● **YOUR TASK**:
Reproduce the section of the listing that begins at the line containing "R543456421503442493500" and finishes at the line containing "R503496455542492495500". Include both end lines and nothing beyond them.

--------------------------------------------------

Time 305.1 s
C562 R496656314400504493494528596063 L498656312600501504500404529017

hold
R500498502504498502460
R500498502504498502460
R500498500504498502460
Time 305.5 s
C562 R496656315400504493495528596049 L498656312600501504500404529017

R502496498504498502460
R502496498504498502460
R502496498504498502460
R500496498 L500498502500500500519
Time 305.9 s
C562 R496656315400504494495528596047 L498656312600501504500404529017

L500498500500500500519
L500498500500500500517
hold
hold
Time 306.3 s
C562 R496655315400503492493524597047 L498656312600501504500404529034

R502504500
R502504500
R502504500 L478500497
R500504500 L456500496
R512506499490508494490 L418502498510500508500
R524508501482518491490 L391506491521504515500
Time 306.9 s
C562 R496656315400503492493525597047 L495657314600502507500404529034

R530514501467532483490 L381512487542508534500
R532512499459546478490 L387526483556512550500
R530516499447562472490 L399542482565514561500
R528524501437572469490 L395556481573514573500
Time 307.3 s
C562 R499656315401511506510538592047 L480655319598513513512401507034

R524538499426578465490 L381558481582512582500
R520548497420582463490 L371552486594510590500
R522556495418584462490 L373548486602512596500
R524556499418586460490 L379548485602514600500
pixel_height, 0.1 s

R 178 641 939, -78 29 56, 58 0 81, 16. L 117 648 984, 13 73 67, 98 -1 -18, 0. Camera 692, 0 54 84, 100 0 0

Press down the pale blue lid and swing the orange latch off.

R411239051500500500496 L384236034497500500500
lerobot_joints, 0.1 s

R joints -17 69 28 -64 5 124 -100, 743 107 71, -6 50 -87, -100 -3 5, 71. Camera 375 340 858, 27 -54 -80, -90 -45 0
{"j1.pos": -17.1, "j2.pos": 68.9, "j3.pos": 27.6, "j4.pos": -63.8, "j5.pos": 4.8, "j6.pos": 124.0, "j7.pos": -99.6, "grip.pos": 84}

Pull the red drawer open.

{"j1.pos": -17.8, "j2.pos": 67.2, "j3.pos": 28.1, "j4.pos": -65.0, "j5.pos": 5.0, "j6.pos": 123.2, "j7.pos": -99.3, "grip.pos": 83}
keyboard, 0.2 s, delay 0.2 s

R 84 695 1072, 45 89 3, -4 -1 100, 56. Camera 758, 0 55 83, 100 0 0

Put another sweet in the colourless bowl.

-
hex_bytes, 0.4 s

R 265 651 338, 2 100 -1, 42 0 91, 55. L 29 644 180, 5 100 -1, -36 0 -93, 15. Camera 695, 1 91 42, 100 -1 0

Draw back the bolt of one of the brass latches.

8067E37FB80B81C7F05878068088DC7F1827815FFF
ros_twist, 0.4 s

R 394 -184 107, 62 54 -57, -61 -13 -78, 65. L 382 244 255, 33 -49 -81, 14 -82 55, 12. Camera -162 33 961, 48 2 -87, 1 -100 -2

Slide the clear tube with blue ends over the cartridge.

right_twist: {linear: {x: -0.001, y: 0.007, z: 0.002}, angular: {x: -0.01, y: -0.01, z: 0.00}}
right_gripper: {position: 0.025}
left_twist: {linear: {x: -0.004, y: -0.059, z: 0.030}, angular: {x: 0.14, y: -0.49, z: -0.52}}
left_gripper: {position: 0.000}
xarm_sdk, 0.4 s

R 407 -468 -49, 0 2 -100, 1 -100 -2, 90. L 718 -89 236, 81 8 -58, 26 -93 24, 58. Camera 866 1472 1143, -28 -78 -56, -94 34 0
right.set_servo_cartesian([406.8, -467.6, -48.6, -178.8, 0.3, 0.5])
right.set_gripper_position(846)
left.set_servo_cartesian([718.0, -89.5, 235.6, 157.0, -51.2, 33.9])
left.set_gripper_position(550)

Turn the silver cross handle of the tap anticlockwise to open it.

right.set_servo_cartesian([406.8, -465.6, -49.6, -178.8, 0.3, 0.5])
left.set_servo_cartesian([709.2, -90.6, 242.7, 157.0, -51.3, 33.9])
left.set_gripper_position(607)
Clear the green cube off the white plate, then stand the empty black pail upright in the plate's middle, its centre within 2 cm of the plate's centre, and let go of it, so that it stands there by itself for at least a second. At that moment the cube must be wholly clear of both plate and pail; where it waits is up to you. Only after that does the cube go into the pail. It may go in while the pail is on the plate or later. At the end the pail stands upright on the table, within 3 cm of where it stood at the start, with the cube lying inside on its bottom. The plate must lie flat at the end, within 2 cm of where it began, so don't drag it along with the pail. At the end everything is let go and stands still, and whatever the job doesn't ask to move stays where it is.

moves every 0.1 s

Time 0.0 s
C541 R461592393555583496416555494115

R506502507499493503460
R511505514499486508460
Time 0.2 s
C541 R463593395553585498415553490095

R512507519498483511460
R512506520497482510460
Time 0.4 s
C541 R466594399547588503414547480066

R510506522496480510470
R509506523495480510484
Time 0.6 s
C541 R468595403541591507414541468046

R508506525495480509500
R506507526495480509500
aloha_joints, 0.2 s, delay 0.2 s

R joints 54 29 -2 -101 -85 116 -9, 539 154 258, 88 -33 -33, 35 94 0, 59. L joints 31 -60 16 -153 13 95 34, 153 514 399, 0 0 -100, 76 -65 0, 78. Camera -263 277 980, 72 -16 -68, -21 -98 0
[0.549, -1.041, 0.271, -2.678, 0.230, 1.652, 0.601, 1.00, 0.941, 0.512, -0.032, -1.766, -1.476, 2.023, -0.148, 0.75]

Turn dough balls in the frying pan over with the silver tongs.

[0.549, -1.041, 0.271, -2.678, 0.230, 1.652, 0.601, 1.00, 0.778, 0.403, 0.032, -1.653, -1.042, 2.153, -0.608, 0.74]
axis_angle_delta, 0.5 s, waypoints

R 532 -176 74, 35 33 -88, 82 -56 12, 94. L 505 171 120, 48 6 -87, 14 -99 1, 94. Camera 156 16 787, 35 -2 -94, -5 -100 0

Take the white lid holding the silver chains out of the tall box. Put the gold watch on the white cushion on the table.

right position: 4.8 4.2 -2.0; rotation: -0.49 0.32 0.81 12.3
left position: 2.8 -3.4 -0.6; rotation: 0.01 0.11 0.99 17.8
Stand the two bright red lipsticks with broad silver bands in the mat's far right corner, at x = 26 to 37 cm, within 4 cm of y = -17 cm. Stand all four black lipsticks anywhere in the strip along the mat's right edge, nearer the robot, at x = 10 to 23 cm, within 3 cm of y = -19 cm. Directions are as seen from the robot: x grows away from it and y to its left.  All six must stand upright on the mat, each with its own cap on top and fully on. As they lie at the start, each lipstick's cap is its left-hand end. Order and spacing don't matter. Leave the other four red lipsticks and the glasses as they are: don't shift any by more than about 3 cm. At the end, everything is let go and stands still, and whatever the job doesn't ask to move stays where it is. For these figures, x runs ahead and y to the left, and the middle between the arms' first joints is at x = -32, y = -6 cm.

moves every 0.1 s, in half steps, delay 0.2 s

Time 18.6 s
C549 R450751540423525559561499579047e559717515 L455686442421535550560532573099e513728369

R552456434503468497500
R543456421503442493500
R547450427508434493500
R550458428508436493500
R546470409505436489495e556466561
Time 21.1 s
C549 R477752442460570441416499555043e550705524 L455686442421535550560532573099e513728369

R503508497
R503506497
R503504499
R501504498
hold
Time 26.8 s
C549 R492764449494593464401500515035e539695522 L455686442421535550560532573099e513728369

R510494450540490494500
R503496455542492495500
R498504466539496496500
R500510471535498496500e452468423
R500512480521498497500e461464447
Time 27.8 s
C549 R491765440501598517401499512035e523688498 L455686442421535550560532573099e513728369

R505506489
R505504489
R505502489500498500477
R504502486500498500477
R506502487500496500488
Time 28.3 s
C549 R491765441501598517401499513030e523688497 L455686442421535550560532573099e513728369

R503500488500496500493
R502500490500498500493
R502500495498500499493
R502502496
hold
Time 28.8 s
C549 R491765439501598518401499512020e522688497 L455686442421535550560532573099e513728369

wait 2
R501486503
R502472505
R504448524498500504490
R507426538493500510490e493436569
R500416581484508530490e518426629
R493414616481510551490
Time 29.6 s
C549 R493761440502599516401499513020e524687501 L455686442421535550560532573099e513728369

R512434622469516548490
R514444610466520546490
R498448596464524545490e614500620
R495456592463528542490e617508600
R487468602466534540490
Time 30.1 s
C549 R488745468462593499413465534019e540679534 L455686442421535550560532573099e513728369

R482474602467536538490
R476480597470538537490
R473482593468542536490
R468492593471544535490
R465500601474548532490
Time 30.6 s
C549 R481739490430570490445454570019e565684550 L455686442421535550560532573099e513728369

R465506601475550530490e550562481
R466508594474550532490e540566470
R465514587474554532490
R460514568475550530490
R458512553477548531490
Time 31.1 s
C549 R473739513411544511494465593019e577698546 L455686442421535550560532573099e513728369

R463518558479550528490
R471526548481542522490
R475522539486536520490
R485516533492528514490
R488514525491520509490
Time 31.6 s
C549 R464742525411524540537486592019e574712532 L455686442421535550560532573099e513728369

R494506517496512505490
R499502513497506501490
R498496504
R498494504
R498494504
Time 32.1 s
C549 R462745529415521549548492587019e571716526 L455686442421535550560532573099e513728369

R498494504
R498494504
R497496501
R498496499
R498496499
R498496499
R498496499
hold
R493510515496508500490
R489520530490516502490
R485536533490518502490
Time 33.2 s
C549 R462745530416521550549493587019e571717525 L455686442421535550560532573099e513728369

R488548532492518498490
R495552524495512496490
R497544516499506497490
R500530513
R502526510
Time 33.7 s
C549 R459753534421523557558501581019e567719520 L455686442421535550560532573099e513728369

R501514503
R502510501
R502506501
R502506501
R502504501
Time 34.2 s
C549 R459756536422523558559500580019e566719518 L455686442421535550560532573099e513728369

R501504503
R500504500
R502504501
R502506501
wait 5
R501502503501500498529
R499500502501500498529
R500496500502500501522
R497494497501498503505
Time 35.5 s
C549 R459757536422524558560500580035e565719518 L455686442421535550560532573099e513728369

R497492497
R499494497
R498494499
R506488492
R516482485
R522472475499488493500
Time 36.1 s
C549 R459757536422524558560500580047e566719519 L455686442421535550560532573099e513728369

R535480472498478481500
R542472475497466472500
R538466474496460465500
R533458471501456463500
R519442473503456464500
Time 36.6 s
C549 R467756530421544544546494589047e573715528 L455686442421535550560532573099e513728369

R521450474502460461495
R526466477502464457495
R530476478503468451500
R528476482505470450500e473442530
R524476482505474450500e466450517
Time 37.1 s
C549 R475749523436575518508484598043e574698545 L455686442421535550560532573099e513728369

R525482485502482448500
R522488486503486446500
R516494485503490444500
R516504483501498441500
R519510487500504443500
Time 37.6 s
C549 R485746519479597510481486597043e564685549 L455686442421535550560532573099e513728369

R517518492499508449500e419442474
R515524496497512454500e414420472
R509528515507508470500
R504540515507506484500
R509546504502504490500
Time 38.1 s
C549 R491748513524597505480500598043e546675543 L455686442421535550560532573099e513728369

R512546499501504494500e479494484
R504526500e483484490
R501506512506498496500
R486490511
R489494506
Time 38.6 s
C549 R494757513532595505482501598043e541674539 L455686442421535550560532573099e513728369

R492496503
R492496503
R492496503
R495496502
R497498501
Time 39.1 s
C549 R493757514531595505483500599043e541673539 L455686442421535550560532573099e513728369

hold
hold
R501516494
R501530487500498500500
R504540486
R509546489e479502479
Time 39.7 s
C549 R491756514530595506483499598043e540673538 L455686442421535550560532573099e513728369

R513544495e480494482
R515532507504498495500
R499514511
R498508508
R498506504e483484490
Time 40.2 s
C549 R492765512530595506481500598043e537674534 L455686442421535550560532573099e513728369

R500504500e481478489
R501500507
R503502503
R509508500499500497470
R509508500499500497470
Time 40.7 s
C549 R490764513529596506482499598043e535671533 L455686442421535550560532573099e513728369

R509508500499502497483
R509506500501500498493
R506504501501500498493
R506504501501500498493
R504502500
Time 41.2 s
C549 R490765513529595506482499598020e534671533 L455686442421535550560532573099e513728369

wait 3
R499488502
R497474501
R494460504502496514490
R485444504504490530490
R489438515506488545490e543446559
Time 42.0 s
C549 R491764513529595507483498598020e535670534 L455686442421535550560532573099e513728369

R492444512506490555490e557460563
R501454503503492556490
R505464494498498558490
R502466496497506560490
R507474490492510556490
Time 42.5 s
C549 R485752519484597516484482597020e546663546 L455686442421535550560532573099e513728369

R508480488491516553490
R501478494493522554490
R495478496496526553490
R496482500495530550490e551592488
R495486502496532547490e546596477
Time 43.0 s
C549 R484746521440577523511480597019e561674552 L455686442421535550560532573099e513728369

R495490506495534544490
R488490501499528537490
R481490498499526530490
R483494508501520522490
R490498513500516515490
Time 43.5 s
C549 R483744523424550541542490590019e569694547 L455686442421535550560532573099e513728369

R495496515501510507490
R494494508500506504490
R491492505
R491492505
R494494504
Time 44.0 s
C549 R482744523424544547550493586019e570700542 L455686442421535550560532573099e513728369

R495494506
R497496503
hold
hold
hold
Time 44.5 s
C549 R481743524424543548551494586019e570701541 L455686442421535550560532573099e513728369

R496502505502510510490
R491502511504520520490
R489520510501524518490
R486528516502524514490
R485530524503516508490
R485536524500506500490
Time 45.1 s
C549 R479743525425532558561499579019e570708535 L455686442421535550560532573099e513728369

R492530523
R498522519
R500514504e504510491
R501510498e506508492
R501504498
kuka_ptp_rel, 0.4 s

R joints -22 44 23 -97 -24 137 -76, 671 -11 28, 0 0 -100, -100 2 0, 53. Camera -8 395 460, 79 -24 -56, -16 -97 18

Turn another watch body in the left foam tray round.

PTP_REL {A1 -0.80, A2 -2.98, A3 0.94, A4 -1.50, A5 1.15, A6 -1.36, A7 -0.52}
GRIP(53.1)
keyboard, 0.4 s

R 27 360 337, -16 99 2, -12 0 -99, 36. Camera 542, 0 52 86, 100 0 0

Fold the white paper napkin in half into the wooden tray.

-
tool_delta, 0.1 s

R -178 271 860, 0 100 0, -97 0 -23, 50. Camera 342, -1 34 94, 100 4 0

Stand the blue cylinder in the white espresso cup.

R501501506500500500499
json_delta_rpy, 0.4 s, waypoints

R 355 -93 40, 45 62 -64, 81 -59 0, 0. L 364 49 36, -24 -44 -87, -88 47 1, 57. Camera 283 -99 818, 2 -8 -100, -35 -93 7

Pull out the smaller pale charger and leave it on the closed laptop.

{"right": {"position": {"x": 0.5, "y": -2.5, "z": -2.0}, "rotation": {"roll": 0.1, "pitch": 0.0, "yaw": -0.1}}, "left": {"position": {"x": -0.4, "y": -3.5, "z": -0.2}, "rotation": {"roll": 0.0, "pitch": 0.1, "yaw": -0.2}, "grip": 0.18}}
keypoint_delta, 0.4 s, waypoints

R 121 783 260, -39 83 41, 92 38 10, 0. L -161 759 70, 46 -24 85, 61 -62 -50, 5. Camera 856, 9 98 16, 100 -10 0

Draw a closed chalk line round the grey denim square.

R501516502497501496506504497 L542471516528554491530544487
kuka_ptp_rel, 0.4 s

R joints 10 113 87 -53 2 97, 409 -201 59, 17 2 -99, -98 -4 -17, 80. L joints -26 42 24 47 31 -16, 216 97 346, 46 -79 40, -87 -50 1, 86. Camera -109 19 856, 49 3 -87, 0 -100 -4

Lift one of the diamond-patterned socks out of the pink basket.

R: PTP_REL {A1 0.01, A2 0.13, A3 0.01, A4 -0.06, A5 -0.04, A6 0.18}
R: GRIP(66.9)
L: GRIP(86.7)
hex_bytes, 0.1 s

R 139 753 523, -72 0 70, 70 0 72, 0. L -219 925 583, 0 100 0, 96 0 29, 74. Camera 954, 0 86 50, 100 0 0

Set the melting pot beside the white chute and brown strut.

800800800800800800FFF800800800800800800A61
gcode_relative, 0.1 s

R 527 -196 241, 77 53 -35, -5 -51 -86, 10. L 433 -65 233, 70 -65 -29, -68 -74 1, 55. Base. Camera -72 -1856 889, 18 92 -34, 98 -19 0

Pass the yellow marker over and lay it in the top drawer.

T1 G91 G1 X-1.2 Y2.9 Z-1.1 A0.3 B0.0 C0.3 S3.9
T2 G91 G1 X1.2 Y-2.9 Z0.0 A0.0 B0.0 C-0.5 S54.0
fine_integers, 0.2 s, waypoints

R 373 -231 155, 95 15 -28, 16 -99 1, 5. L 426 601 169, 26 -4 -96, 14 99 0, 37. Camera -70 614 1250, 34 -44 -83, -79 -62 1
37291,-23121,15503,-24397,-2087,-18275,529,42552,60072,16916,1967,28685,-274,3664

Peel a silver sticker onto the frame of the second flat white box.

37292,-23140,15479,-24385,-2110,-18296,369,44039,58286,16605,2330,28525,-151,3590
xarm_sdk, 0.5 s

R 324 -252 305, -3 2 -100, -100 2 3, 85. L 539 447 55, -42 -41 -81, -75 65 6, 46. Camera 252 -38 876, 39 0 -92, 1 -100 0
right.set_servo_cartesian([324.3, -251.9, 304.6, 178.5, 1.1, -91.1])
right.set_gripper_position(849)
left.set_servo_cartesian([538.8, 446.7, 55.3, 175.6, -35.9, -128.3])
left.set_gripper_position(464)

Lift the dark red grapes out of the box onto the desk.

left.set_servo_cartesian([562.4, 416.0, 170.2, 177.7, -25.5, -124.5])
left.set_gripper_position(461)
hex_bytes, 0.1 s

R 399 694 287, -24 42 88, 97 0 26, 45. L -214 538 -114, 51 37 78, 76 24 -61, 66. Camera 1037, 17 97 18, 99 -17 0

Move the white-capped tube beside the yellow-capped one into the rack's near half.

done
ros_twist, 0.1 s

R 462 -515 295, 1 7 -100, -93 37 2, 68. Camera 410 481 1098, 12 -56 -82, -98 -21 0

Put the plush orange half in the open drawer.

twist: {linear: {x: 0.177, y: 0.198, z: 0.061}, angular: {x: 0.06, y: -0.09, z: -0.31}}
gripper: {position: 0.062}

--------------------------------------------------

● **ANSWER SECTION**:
R543456421503442493500
R547450427508434493500
R550458428508436493500
R546470409505436489495e556466561
Time 21.1 s
C549 R477752442460570441416499555043e550705524 L455686442421535550560532573099e513728369

R503508497
R503506497
R503504499
R501504498
hold
Time 26.8 s
C549 R492764449494593464401500515035e539695522 L455686442421535550560532573099e513728369

R510494450540490494500
R503496455542492495500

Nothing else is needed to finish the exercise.